Just reaching out to find out if memory loss is normal. I suffered my trauma when I was 12 so I don't know if my brain decided that it was going to wire differently to a normal person. I read somewhere it was to do with the hippo campus (I've prob said that wrong coz all im picturing is a beast with half its head sticking out of water). I can remember the lead up to my trauma,the incident and after but when it happened my surroundings went black. The police took me to the scene and I couldn't give any extra info just "everything around me was black". Yeah great help that was! So I remember that from 25 years ago and I remember the night my partner past away. Again I remember the lead up,the event and pretty much every detail of that night and a few weeks after. Then everything after the funeral goes a bit blurry. It's like my life was on fast forward.

It's not just little things I forget but it's quite important things as well. Is this normal?

I also can't remember my partners face or voice.

I have photos of him but I always think that they are not what he looked like.

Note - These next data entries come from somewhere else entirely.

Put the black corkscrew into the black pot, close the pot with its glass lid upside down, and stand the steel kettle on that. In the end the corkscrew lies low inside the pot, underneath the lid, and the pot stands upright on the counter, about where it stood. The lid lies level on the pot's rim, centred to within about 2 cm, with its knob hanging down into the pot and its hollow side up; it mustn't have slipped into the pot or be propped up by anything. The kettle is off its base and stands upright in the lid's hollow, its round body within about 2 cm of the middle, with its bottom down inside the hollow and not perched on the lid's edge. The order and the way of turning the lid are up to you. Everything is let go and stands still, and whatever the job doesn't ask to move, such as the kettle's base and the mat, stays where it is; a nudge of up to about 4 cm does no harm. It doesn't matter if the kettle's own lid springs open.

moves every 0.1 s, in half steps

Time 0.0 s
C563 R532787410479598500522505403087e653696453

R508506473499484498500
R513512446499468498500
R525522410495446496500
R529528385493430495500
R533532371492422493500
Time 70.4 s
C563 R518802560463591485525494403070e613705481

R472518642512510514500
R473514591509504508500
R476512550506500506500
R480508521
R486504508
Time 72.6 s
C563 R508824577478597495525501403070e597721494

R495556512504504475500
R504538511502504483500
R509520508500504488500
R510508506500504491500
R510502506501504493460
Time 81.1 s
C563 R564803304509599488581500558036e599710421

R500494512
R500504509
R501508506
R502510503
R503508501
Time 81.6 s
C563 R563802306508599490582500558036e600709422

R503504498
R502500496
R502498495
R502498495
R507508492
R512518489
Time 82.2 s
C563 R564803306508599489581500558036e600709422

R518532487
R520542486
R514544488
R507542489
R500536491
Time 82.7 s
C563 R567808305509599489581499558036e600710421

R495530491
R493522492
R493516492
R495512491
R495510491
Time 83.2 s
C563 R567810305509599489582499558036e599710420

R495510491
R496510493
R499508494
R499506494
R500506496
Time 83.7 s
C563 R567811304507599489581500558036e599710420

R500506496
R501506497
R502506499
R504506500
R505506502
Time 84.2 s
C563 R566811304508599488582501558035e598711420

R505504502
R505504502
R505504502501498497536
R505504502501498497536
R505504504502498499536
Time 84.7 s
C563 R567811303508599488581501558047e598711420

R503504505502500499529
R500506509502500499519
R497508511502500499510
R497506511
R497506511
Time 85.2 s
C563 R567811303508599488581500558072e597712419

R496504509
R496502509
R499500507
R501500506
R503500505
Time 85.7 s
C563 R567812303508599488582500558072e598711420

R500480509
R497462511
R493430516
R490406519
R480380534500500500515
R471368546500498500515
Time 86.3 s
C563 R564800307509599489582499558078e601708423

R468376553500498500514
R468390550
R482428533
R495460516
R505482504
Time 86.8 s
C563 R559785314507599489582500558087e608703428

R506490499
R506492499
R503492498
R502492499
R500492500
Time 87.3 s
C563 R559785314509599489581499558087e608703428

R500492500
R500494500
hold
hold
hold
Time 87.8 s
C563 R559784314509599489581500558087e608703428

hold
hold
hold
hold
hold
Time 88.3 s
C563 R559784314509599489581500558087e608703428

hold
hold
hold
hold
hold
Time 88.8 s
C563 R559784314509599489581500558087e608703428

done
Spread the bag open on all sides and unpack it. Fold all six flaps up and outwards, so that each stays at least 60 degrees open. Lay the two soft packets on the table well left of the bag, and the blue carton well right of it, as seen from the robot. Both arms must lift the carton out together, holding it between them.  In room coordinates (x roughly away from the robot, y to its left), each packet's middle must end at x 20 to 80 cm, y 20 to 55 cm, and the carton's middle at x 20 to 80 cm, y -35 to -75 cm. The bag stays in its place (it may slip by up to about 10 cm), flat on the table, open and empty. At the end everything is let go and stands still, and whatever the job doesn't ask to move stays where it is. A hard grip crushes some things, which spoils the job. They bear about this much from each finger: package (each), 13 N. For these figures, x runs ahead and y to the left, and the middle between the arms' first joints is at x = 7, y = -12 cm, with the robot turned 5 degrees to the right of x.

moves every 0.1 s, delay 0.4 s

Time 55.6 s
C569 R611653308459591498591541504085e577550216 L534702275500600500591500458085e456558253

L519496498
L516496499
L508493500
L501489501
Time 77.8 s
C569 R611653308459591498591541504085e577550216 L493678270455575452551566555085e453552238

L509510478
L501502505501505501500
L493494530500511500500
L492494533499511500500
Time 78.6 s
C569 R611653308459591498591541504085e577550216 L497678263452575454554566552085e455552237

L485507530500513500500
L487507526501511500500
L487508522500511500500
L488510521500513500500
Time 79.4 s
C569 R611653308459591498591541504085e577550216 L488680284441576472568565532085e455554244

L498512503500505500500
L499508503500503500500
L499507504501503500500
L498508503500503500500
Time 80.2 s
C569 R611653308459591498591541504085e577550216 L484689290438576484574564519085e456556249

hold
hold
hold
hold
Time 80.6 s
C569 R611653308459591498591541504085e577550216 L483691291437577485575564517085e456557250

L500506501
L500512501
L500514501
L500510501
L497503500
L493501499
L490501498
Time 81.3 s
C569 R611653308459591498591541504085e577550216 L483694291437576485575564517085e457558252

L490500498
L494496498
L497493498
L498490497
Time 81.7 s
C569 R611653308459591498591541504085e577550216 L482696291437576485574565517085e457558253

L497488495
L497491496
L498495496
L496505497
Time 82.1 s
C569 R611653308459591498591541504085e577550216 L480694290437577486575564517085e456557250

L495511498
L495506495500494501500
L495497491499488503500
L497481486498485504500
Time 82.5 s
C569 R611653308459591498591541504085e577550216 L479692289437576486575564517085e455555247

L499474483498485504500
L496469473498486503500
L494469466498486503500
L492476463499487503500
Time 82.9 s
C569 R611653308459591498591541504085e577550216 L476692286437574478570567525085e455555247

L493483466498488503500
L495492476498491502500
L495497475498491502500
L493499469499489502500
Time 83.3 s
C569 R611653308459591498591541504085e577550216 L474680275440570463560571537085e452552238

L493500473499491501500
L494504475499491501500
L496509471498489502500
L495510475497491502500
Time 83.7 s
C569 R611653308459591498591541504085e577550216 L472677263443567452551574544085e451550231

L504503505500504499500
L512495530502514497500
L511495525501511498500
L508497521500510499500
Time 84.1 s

Maybe its because I saw him at the chapel of rest I don't know. Could it be dissociation?

Before my mum goes to work she will ask me to do something or tell me shes popping somewhere after work and nine times out of ten I forget.

Its like a brain overload. Like my mind is to taken up with traumatic memorys that nothing else can go In so lt doesn't.

Anyone else feel like this or does it happen to you?
 
I can't remember the most traumatic things that happened to me when I was a child. I have before details and know the aftermath well, but as far as details of 'the moments' of trauma, I have a black void. It's like staring into a big empty black space. Nothing! Sometimes I find this frustrating as I wonder if remembering will somehow help me, and other times I am really relieved that I can't remember as my brain did what it was built to do and helped me forget. As an adult I have problems with remembering people's names, which as a teacher can be a bit tricky. I also have problems sometimes that I can't remember simple words. I find myself pointing at things and gesturing wildly until some kind soul fills in the blanks. I have acquired some coping strategies over the years, such as in most meetings at work I take copious notes to help me out and have learnt that my google calendar is my best friend.

Someone with a better understanding of the brain can give you more details I am sure, but I have been told that the hippocampus is the brain's filing system for memory and trauma kind of reorders and loses some of those files. I think it's safe to say that you are not alone in what you are experiencing. I hope this helps.
 
hey, with you as well in the memory gaps. From what I’ve read it is a regular/typical occurrence with trauma. Thanks for the smile with the hippo imagery, I won’t be embarrassed by sharing that I envision a hippo wearing a grad gown and cap when I think of hippo campus.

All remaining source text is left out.